The series is incomplete, the few documents which survive from the later years being particularly fragmentary.

Date: 1583-1602
Arrangement:

By regnal year, and then chronologically within each county.

Held by: The National Archives, Kew
Legal status: Public Record(s)
Language: English and Latin
Physical description: 41 file(s)
Administrative / biographical background:

In 1570 Sir Edward Horsey received a patent to grant licences to keep taverns and sell wine in York, Coventry, Exeter, Norwich, Bristol, Kingston upon Hull, Ipswich, Southampton, Sandwich, Harwich, Colchester, Worcester, Leicester, Brightlingsea and Greenwich to the number limited by statute in 1553. Additional taverns in London, Westminster, Chester and Oxford, together with new ones in every thoroughfare, clothing town, haven town and fisher town were permitted in 1576.
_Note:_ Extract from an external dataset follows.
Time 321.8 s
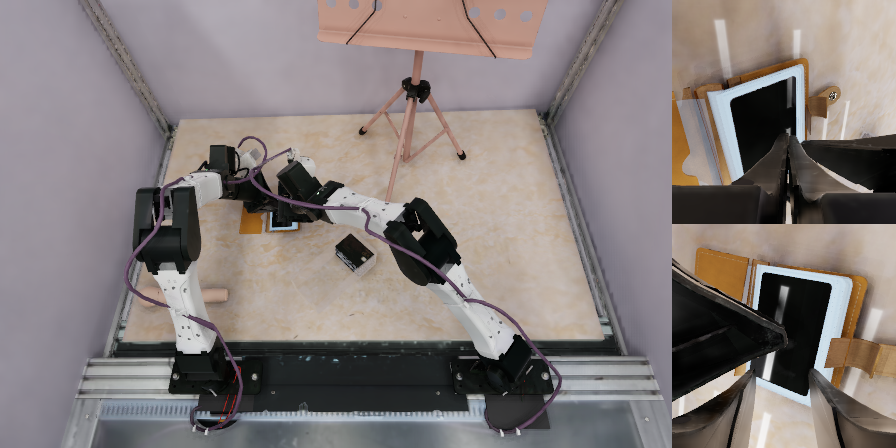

Abuses of these patents were alleged and in 1583 Sir Walter Raleigh received a new grant replacing Horsey's. It empowered him to approve Horsey's licences, replace those that were defective, and complete the number allowed, for a period of 21 years. Horsey had received only half of the fines imposed for breach of the licencing regulations, but Raleigh was granted an annual fee from each licencee as additional revenue. Raleigh leased his patent to Richard Brown; then alleging abuse of it, surrendered it and received another in 1588, this time for 31 years. He surrendered this in 1602.